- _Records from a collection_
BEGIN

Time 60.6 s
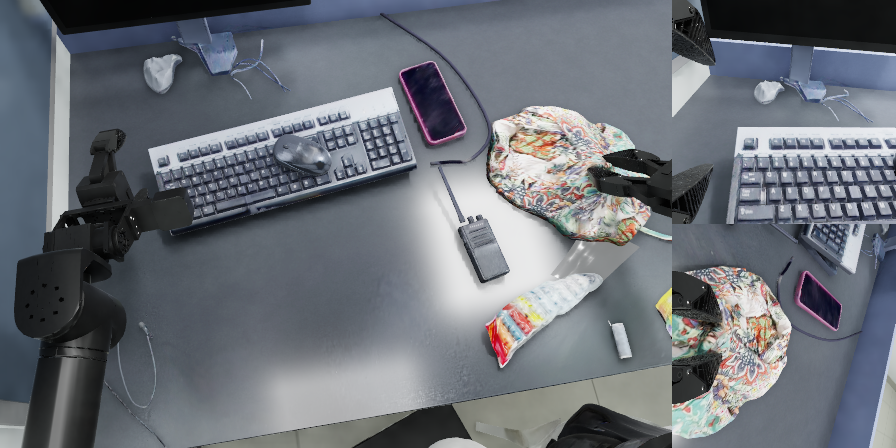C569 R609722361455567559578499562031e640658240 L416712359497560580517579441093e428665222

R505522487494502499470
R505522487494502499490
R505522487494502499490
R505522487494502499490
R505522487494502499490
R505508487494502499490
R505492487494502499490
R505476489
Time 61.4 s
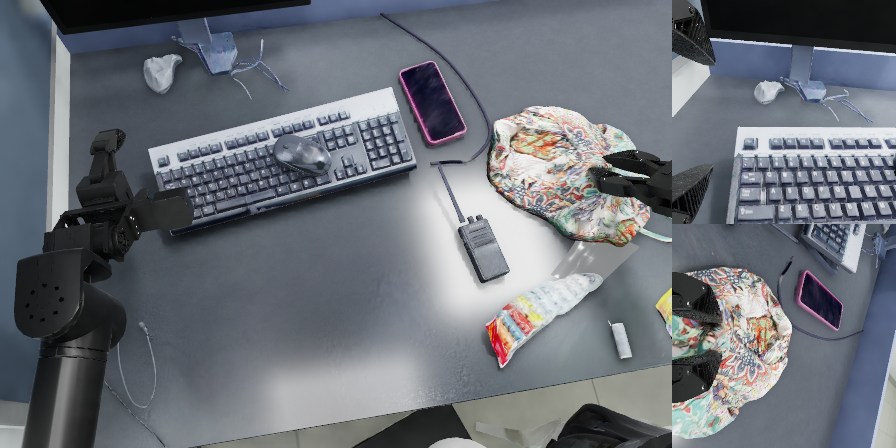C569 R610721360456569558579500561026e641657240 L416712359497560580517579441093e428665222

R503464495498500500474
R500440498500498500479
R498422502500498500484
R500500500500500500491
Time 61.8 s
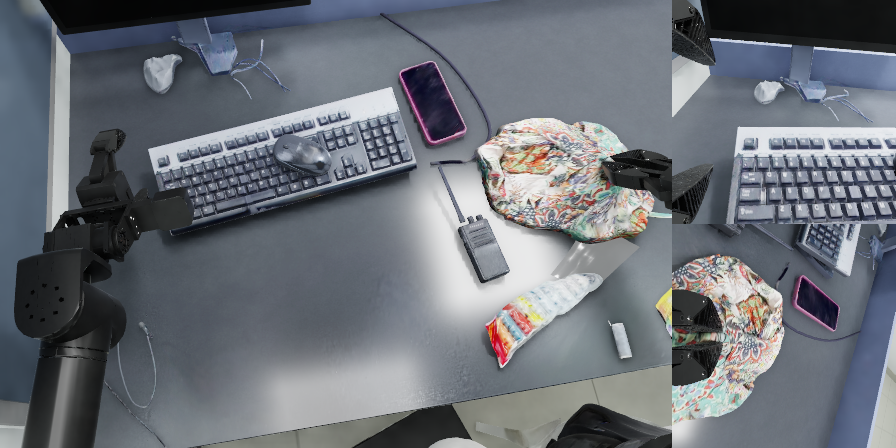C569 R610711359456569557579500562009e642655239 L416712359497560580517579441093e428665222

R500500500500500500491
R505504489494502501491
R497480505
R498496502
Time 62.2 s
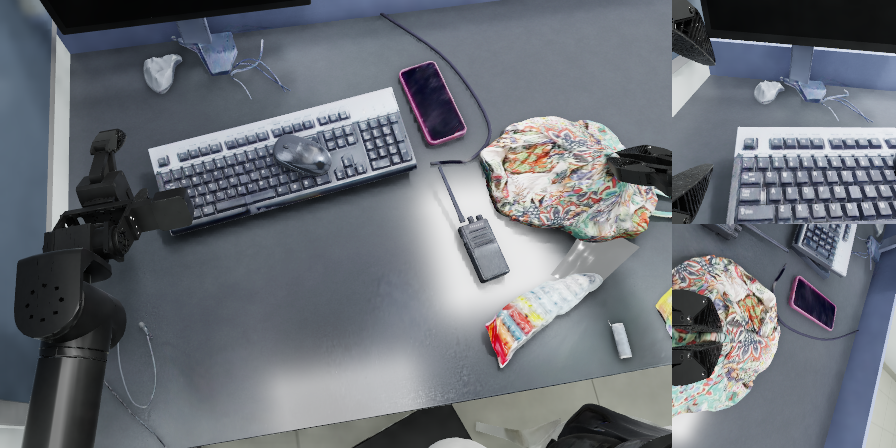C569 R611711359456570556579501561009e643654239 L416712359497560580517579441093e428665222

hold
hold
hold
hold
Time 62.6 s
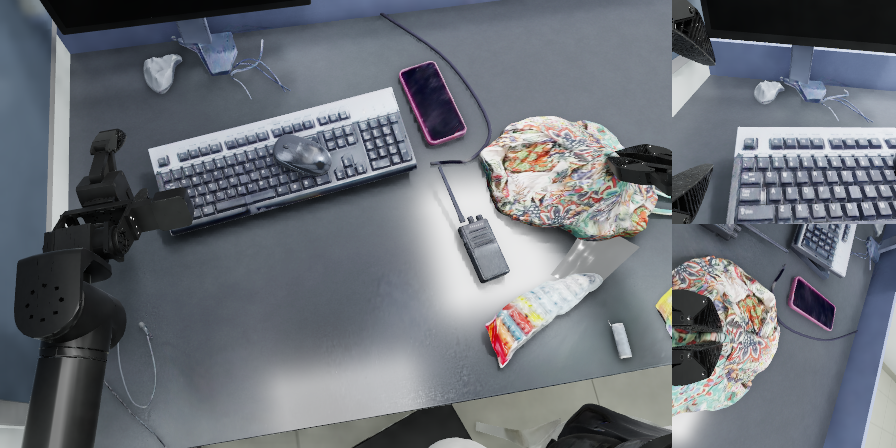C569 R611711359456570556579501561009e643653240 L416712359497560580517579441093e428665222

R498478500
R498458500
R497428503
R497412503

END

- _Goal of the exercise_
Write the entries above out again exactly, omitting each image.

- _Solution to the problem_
Time 60.6 s
C569 R609722361455567559578499562031e640658240 L416712359497560580517579441093e428665222

R505522487494502499470
R505522487494502499490
R505522487494502499490
R505522487494502499490
R505522487494502499490
R505508487494502499490
R505492487494502499490
R505476489
Time 61.4 s
C569 R610721360456569558579500561026e641657240 L416712359497560580517579441093e428665222

R503464495498500500474
R500440498500498500479
R498422502500498500484
R500500500500500500491
Time 61.8 s
C569 R610711359456569557579500562009e642655239 L416712359497560580517579441093e428665222

R500500500500500500491
R505504489494502501491
R497480505
R498496502
Time 62.2 s
C569 R611711359456570556579501561009e643654239 L416712359497560580517579441093e428665222

hold
hold
hold
hold
Time 62.6 s
C569 R611711359456570556579501561009e643653240 L416712359497560580517579441093e428665222

R498478500
R498458500
R497428503
R497412503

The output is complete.